Though the number of women in cybersecurity has hovered stubbornly at 11 percent since 2013, Def Con’s open mingle experience holds the key for growing the pipeline in the sector with lessons for the larger society. Its learning track for kids is roughly at gender parity, showing the power of community access for unlocking participation.

With an estimated 36,000 attendees packing into Caesars Convention Center for Def Con 26, the AC had gave up by 10 am, when I stepped off the escalator. Unlike my usual sessions-focus at conferences, a dearth of free time made it near impossible to map out sessions. So, I explored organically, striking up conversations wherever the unstructured moment took me — in the Villages, contest areas, food court, taxi line, airport bar, and on the return flight.

Biohacking Village helped me understand that despite pacemaker and insulin pump hacks, IoT is the future of healthcare for good reason. In the case of IV dispensers, mobile connectivity allows them to move with the patient or be redeployed elsewhere. It’s easy to see those advantages apply across other medical devices. Alleviating some of my security fears, V3ga, the station guide showed me the disclosure form at the hacking table for Becton Dickinson’s IV dispensers. It was blank three conference days in.

In Crypto and Privacy Village, I watched a UK university student create alchemy with ink on paper — deciphering seemingly random x, y axis numbers into color blocks that gradually would spell a hidden message. She explained that the numbers formed a Sudoku puzzle of which she had decoded one, maybe two letters, enough to show she was on the right track but tantalizingly far from giving away the message.

Over an old-fashioned and a dirty martini, pen-tester “Christopher” showed me his acquisition from vendor row that powered the Samsung tv in the bar on and off. It was a reminder of the constant tinkering at the Con, like the wifi jamming on the contest floor that created fits and starts for a team that was attempting to navigate robots through an obstacle course.

Then, there’s the biggest hack of all — social engineering — places the human front and center.
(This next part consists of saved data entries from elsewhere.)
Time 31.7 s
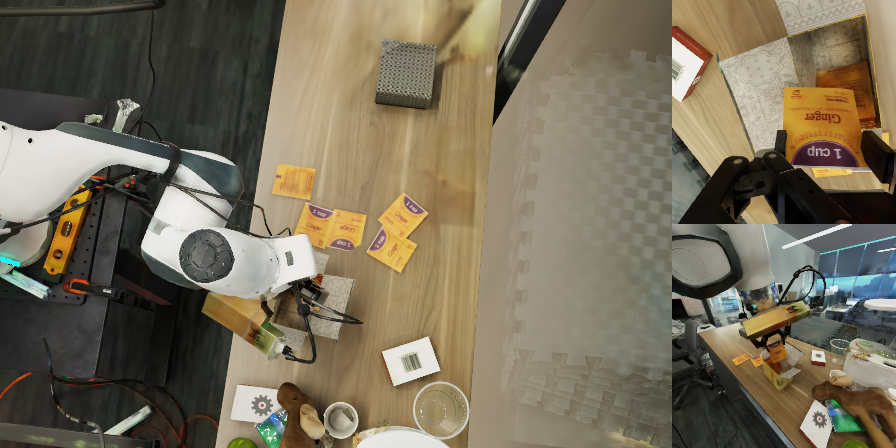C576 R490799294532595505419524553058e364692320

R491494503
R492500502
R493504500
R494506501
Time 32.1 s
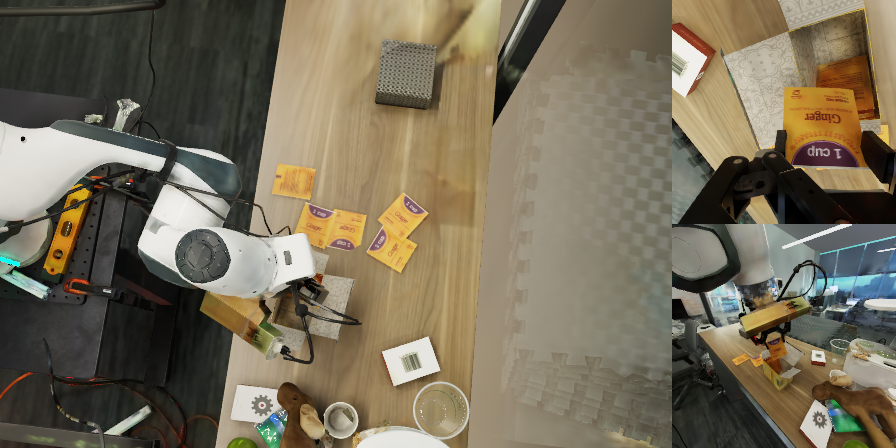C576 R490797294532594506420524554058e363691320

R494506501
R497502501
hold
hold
Lunch time at the convention food court and the tables are packed. I plunked down in one of the few open seats across from “Michael,” whose large, gray-blue eyes peered innocently at you from behind owl-round glasses. He told me, the crutches cut him a sympathetic figure. People want to open doors for him, forget to check his credentials. The other luncher at the table explained: wanting to help is a human condition. And it’s this human condition that adversaries exploit as a gateway to breach IT and IP. The sentient being between the chair and the computer screen is a literal representation for a man-in-the-middle.

By embracing the spontaneous moment, I found an intimacy with the conference, an energy I missed at 22. It sank in why the general admissions badge over the years is labeled “human.” It’s why the hallways teemed with an assortment of attire from casual to carnivalesque. Why I walked three hotels in gold Jimmy Choo stilettos.
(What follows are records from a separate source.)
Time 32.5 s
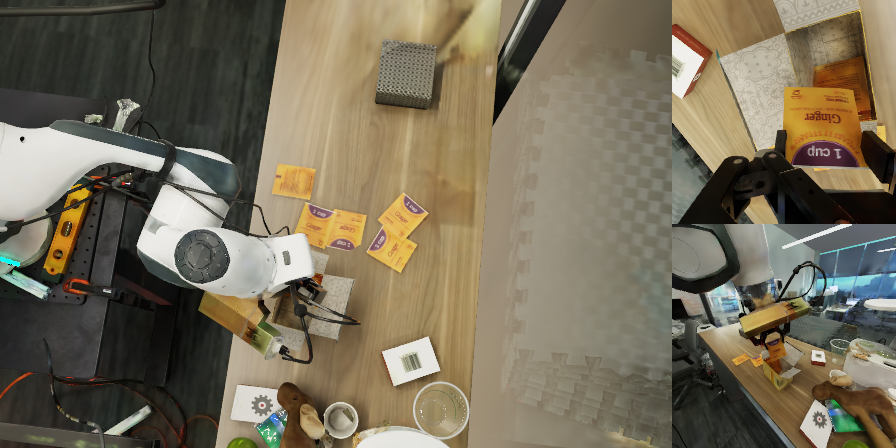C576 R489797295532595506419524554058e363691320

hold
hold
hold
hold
The Con is a celebration for and of the attendees whose interactions, planned or spontaneous, reshape the security community on the fly. The explicit purpose for coming together is to revel in the razor’s edge of hacking techniques. But equally inspiring is the inclusive culture at the core of the Con’s community. It accepts the human for what each brings to the table, whatever color hat or no hat, and opens up opportunities to learn from fellow attendees. If curious, ask. The people I asked answered what for them were basic questions with genuine interest in imparting knowledge. Everyone seemed there to learn and share knowledge with strangers, mostly under a first name bases in keeping with the Con’s tradition of anonymity. An open camaraderie blooms, ends, and repeats.

As the community grows, a R00tz Asylum for non-technical adults could turn passive curiosity into active engagement. With more tourists (as we’re called) visiting the show each year, there’s a growing audience for learning cybersecurity skills. After all, these users — creating, accessing, sharing data across networks off and on premises — are the ultimate vulnerability for malicious actors to exploit. Arming non-techies with basic hacking techniques reinforces the weak leaks in the global computing network. It may even create a pipeline to shore up cybersecurity’s worsening workforce deficit, on track to hit 3.5 million jobs by 2021. At the baseline, a R00tz for adults offers another space for diverse collaboration — in keeping with the Con’s inclusive culture. Isn’t that alone intriguing enough to be worth a try?